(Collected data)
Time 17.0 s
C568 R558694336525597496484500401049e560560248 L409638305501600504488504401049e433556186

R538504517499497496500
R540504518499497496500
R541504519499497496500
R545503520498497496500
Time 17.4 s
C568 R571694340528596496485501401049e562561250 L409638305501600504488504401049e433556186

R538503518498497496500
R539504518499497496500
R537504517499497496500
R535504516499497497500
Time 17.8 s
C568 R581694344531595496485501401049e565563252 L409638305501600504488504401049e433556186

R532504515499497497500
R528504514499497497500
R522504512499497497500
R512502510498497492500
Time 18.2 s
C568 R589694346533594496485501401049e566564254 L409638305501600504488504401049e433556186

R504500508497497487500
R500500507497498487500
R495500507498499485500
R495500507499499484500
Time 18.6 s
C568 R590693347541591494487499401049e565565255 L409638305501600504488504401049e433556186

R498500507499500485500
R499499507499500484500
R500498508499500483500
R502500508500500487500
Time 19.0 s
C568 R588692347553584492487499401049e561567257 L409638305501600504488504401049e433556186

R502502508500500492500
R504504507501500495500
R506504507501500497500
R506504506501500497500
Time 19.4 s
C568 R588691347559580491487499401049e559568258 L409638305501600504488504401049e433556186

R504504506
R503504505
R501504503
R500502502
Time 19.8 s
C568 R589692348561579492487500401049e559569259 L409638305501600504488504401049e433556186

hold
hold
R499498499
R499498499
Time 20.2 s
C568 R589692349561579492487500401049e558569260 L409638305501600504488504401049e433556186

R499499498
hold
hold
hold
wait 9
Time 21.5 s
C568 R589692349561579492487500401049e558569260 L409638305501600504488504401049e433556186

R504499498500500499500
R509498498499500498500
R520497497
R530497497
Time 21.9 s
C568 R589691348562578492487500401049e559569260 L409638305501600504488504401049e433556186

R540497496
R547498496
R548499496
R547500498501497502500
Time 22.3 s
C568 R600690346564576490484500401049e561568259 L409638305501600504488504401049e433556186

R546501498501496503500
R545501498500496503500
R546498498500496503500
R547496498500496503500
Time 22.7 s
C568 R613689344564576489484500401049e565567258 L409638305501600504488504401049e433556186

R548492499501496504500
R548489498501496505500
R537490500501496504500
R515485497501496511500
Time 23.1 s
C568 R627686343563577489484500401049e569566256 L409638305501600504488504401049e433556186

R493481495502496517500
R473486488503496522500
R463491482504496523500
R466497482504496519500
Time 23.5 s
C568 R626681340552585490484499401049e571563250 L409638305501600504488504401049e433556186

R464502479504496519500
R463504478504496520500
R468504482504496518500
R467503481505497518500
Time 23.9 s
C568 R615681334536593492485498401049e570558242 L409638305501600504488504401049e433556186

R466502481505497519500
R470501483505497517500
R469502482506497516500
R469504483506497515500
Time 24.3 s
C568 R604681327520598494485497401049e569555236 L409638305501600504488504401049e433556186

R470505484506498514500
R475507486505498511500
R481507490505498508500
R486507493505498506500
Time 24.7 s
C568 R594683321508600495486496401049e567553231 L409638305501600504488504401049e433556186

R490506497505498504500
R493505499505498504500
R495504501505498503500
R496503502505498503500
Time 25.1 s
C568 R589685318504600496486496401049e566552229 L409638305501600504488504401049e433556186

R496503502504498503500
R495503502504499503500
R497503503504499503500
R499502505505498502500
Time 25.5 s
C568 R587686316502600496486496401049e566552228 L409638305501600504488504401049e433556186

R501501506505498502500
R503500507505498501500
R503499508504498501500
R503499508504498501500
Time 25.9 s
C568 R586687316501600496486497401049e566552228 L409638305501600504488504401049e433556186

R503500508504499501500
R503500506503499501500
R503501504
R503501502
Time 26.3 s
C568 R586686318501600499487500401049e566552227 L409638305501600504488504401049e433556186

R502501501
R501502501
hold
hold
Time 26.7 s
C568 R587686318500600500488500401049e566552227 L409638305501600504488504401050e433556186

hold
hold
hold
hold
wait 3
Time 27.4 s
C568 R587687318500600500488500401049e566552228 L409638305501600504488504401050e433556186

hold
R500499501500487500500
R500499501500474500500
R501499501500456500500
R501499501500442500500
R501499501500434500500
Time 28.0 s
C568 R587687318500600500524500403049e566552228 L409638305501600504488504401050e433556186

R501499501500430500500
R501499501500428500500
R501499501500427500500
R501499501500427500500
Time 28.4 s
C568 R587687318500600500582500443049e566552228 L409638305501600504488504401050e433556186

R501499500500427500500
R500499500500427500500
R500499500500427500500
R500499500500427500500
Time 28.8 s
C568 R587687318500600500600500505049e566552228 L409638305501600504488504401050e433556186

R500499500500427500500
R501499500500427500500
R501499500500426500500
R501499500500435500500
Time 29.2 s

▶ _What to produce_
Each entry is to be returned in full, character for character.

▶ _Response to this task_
Time 17.0 s
C568 R558694336525597496484500401049e560560248 L409638305501600504488504401049e433556186

R538504517499497496500
R540504518499497496500
R541504519499497496500
R545503520498497496500
Time 17.4 s
C568 R571694340528596496485501401049e562561250 L409638305501600504488504401049e433556186

R538503518498497496500
R539504518499497496500
R537504517499497496500
R535504516499497497500
Time 17.8 s
C568 R581694344531595496485501401049e565563252 L409638305501600504488504401049e433556186

R532504515499497497500
R528504514499497497500
R522504512499497497500
R512502510498497492500
Time 18.2 s
C568 R589694346533594496485501401049e566564254 L409638305501600504488504401049e433556186

R504500508497497487500
R500500507497498487500
R495500507498499485500
R495500507499499484500
Time 18.6 s
C568 R590693347541591494487499401049e565565255 L409638305501600504488504401049e433556186

R498500507499500485500
R499499507499500484500
R500498508499500483500
R502500508500500487500
Time 19.0 s
C568 R588692347553584492487499401049e561567257 L409638305501600504488504401049e433556186

R502502508500500492500
R504504507501500495500
R506504507501500497500
R506504506501500497500
Time 19.4 s
C568 R588691347559580491487499401049e559568258 L409638305501600504488504401049e433556186

R504504506
R503504505
R501504503
R500502502
Time 19.8 s
C568 R589692348561579492487500401049e559569259 L409638305501600504488504401049e433556186

hold
hold
R499498499
R499498499
Time 20.2 s
C568 R589692349561579492487500401049e558569260 L409638305501600504488504401049e433556186

R499499498
hold
hold
hold
wait 9
Time 21.5 s
C568 R589692349561579492487500401049e558569260 L409638305501600504488504401049e433556186

R504499498500500499500
R509498498499500498500
R520497497
R530497497
Time 21.9 s
C568 R589691348562578492487500401049e559569260 L409638305501600504488504401049e433556186

R540497496
R547498496
R548499496
R547500498501497502500
Time 22.3 s
C568 R600690346564576490484500401049e561568259 L409638305501600504488504401049e433556186

R546501498501496503500
R545501498500496503500
R546498498500496503500
R547496498500496503500
Time 22.7 s
C568 R613689344564576489484500401049e565567258 L409638305501600504488504401049e433556186

R548492499501496504500
R548489498501496505500
R537490500501496504500
R515485497501496511500
Time 23.1 s
C568 R627686343563577489484500401049e569566256 L409638305501600504488504401049e433556186

R493481495502496517500
R473486488503496522500
R463491482504496523500
R466497482504496519500
Time 23.5 s
C568 R626681340552585490484499401049e571563250 L409638305501600504488504401049e433556186

R464502479504496519500
R463504478504496520500
R468504482504496518500
R467503481505497518500
Time 23.9 s
C568 R615681334536593492485498401049e570558242 L409638305501600504488504401049e433556186

R466502481505497519500
R470501483505497517500
R469502482506497516500
R469504483506497515500
Time 24.3 s
C568 R604681327520598494485497401049e569555236 L409638305501600504488504401049e433556186

R470505484506498514500
R475507486505498511500
R481507490505498508500
R486507493505498506500
Time 24.7 s
C568 R594683321508600495486496401049e567553231 L409638305501600504488504401049e433556186

R490506497505498504500
R493505499505498504500
R495504501505498503500
R496503502505498503500
Time 25.1 s
C568 R589685318504600496486496401049e566552229 L409638305501600504488504401049e433556186

R496503502504498503500
R495503502504499503500
R497503503504499503500
R499502505505498502500
Time 25.5 s
C568 R587686316502600496486496401049e566552228 L409638305501600504488504401049e433556186

R501501506505498502500
R503500507505498501500
R503499508504498501500
R503499508504498501500
Time 25.9 s
C568 R586687316501600496486497401049e566552228 L409638305501600504488504401049e433556186

R503500508504499501500
R503500506503499501500
R503501504
R503501502
Time 26.3 s
C568 R586686318501600499487500401049e566552227 L409638305501600504488504401049e433556186

R502501501
R501502501
hold
hold
Time 26.7 s
C568 R587686318500600500488500401049e566552227 L409638305501600504488504401050e433556186

hold
hold
hold
hold
wait 3
Time 27.4 s
C568 R587687318500600500488500401049e566552228 L409638305501600504488504401050e433556186

hold
R500499501500487500500
R500499501500474500500
R501499501500456500500
R501499501500442500500
R501499501500434500500
Time 28.0 s
C568 R587687318500600500524500403049e566552228 L409638305501600504488504401050e433556186

R501499501500430500500
R501499501500428500500
R501499501500427500500
R501499501500427500500
Time 28.4 s
C568 R587687318500600500582500443049e566552228 L409638305501600504488504401050e433556186

R501499500500427500500
R500499500500427500500
R500499500500427500500
R500499500500427500500
Time 28.8 s
C568 R587687318500600500600500505049e566552228 L409638305501600504488504401050e433556186

R500499500500427500500
R501499500500427500500
R501499500500426500500
R501499500500435500500
Time 29.2 s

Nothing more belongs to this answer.